Rz. 153
Das "verfügbare Vermögen" umfasst nach der gesetzlichen Legaldefinition u. a. 50 % des "mit der Erbschaft oder Schenkung zugleich übergegangenen Vermögens, das nicht zum begünstigten Vermögen im Sinne des § 13b Abs. 2 gehört" (§ 28a Abs. 2 Nr. 1 ErbStG).
Rz. 154
Diese Regelung beruht wohl auf der Vorstellung des Gesetzgebers, dass das zusammen mit dem begünstigten Vermögen erworbene (aber nicht begünstigte) Vermögen nicht unternehmerisch gebunden (und somit nicht schutzwürdig) ist und daher auch für die Begleichung der Steuer verwendet werden kann. Dieses stark pauschalierende Konzept kann zu erheblichen Belastungen führen.
Rz. 155
Bei dem mit erworbenen (nicht begünstigten) Vermögen handelt es sich keineswegs immer um Geld (i. S. v. § 13b Abs. 4 Nr. 5 S. 1 ErbStG), Wertpapiere (i. S. v. § 13b Abs. 4 Nr. 4 ErbStG) oder sonstiges liquides Vermögen. Vielfach wird es sich bei dem nicht begünstigten Vermögen um im Unternehmen gebundene Vermögenswerte handeln (wie etwa nicht betriebsnotwendige Immobilien, Minderheitsbeteiligungen an Kapitalgesellschaften ohne Poolvereinbarung), die nicht zur Bezahlung der Steuer herangezogen werden können. Ein Verkauf bzw. eine Beleihung solcher Vermögenswerte ist in der Praxis vielfach (rechtlich oder tatsächlich) nicht möglich. Der Ansatz des Gesetzgebers wirft zudem neue Gleichheitsprobleme auf. Der Erwerb von begünstigtem unternehmerischem Vermögen wird aufgrund sonst drohender Liquiditätsprobleme steuerlich verschont. Der Erwerb von anderen (gleichfalls illiquiden und gebundenen) Vermögenswerten wird steuerlich sogar mehrfach erfasst.
Rz. 156
Das zugleich mit übergegangene Vermögen umfasst alle positiven und negativen Vermögenswerte.

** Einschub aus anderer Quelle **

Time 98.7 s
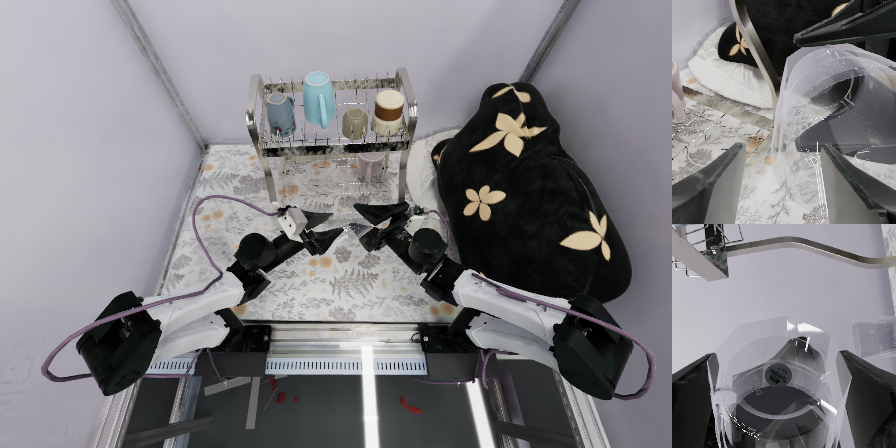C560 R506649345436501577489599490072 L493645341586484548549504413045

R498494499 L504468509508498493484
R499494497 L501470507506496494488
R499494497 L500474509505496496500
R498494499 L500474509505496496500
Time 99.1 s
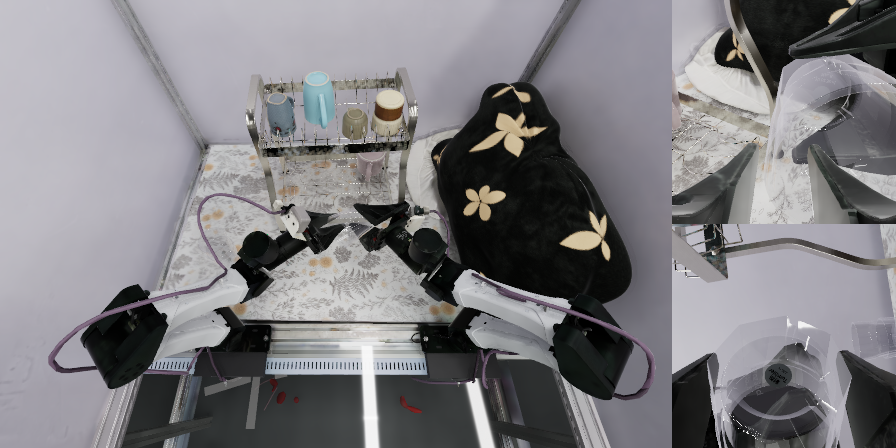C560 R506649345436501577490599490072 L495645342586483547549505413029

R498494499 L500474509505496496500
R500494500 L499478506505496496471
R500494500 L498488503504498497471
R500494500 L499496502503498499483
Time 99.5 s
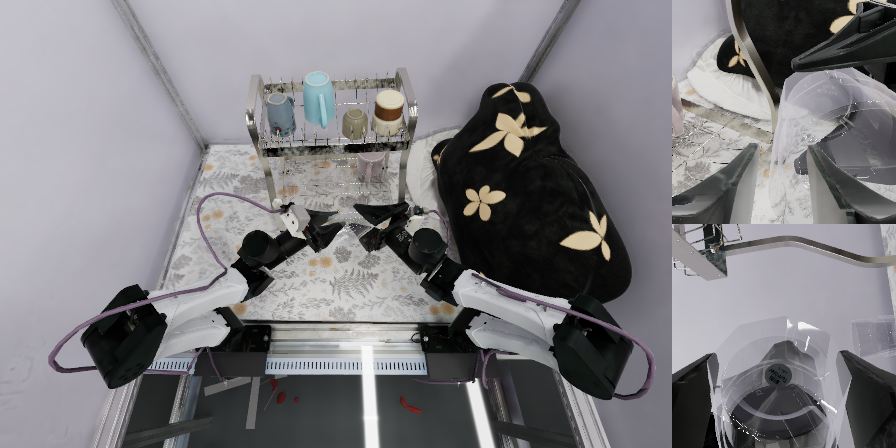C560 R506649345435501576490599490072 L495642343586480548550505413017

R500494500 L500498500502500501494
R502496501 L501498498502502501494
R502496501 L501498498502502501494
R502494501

Kein mit der Erbschaft übergegangenes Vermögen ist der (fiktive) Zugewinnausgleichsanspruch (nach § 5 Abs. 1 ErbStG), da es sich dabei um keinen Erwerb (i. S. v. § 3 ErbStG) handelt.
Rz. 157
Nachlassverbindlichkeiten (§ 10 Abs. 5 ErbStG) sowie Schulden und Lasten (im nicht begünstigten Vermögen) mindern das verfügbare Vermögen entsprechend. Dies gilt z. B. auch für ein Nießbrauch- oder Wohnungsrecht, dass sich der Schenker vorbehalten hat.
Rz. 158
Die auf das zugleich mit übergegangene Vermögen anfallende Erbschaft- oder Schenkungsteuer ist dagegen nicht abzugsfähig (s. § 10 Abs. 8 ErbStG). Entsprechendes gilt auch für die (latente) Einkommensteuer. S. dazu auch die abgelehnten Anträge für eine Gesetzesänderung oben bei Rz. 23.
Rz. 159
Nach dem Gesetzeswortlaut muss das verfügbare Vermögen "zugleich" mit der Erbschaft oder Schenkung auf den Erwerber übergegangen sein (§ 28a Abs. 2 Nr. 1 ErbStG). Der Begriff "zugleich" ist dem ErbStG sonst fremd und wird auch in den Gesetzesmaterialien nicht näher erörtert. Der Gesetzgeber stellt insoweit nicht auf den Zeitpunkt der Entstehung der Steuer (§ 9 ErbStG) ab. Dies deutet darauf hin, dass es hier nicht auf eine strenge Stichtagsbetrachtung ankommen soll. Sprachlich ist "zugleich" wohl etwas weiter als beispielsweise "zeitgleich". Im Ergebnis dürfte es somit darauf ankommen, ob der Erwerb des nicht begünstigten Vermögens in engem sachlichem und zeitlichem Zusammenhang mit der Erbschaft oder Schenkung erfolgt ist.